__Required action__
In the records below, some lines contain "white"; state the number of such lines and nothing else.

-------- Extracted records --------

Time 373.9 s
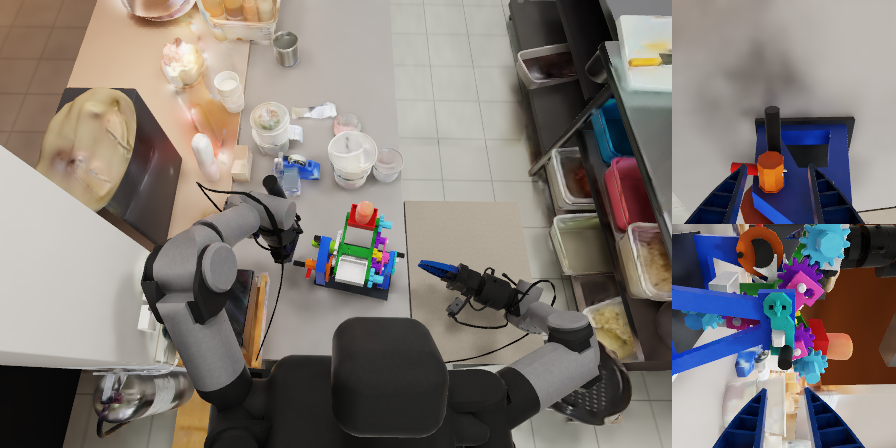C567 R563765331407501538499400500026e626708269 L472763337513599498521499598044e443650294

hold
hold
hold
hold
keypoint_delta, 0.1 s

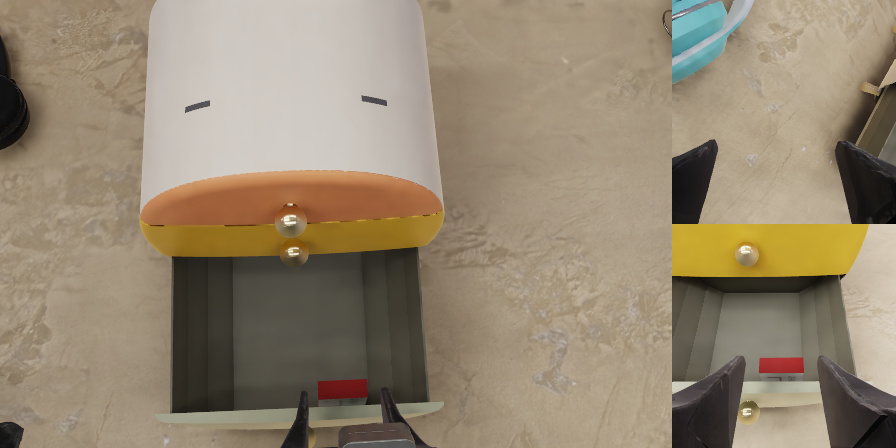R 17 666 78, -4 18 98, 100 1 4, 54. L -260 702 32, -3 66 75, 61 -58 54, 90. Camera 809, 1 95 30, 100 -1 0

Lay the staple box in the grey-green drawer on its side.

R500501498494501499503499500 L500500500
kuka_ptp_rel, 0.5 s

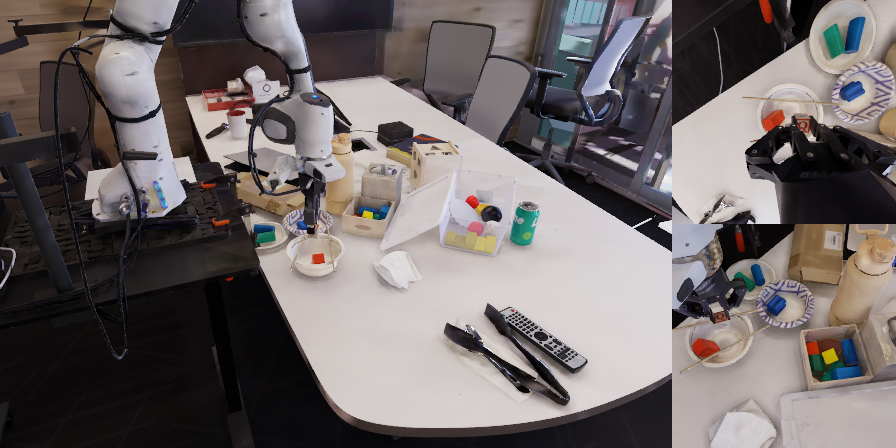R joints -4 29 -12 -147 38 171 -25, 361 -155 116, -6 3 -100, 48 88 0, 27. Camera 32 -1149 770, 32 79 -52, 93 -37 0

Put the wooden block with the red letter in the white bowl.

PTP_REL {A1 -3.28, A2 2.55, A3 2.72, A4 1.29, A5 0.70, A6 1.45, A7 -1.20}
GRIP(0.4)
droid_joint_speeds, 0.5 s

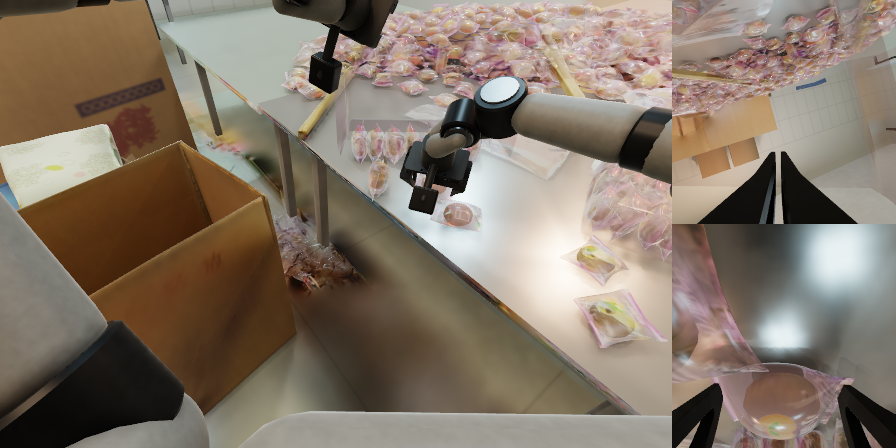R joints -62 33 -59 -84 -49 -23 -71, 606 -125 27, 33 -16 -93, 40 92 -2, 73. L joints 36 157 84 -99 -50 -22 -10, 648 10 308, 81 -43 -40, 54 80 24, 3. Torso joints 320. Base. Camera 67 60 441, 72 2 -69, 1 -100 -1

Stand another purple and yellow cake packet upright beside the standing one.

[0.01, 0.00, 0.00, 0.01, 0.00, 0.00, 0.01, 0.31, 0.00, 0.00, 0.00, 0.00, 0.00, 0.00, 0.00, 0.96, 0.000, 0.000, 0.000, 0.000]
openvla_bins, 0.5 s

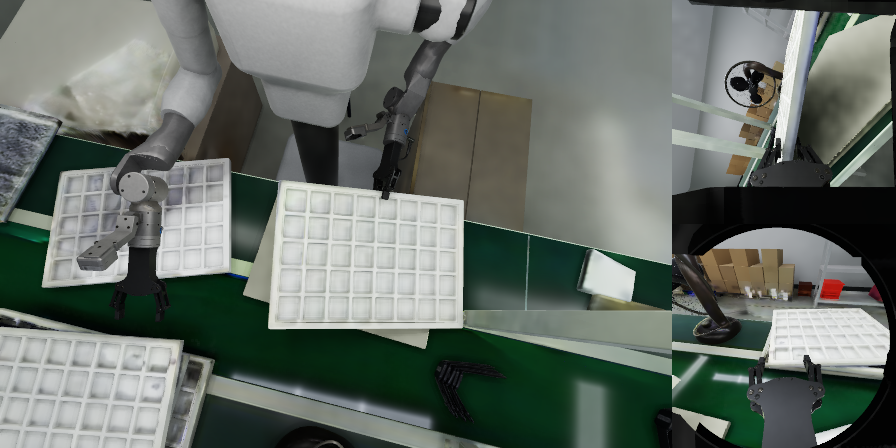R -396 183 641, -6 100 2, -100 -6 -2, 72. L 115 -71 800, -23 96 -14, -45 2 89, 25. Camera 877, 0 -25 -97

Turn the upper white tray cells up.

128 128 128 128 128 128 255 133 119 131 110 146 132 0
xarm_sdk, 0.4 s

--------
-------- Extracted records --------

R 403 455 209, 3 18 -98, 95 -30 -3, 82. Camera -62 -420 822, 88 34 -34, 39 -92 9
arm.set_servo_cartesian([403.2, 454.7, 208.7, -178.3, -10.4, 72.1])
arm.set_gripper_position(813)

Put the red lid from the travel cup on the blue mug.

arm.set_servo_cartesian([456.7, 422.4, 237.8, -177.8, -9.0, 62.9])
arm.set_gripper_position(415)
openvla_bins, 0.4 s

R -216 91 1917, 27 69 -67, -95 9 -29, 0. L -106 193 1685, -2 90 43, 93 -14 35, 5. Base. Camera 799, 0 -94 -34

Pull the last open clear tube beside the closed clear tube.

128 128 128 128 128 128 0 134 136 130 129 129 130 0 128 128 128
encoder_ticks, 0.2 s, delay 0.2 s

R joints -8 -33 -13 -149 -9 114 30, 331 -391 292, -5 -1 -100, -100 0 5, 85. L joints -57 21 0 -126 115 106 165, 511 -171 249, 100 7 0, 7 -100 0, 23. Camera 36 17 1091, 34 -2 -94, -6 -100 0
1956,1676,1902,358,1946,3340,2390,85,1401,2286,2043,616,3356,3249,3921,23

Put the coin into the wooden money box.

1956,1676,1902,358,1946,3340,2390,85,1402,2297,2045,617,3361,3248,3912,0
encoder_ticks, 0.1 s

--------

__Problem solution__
2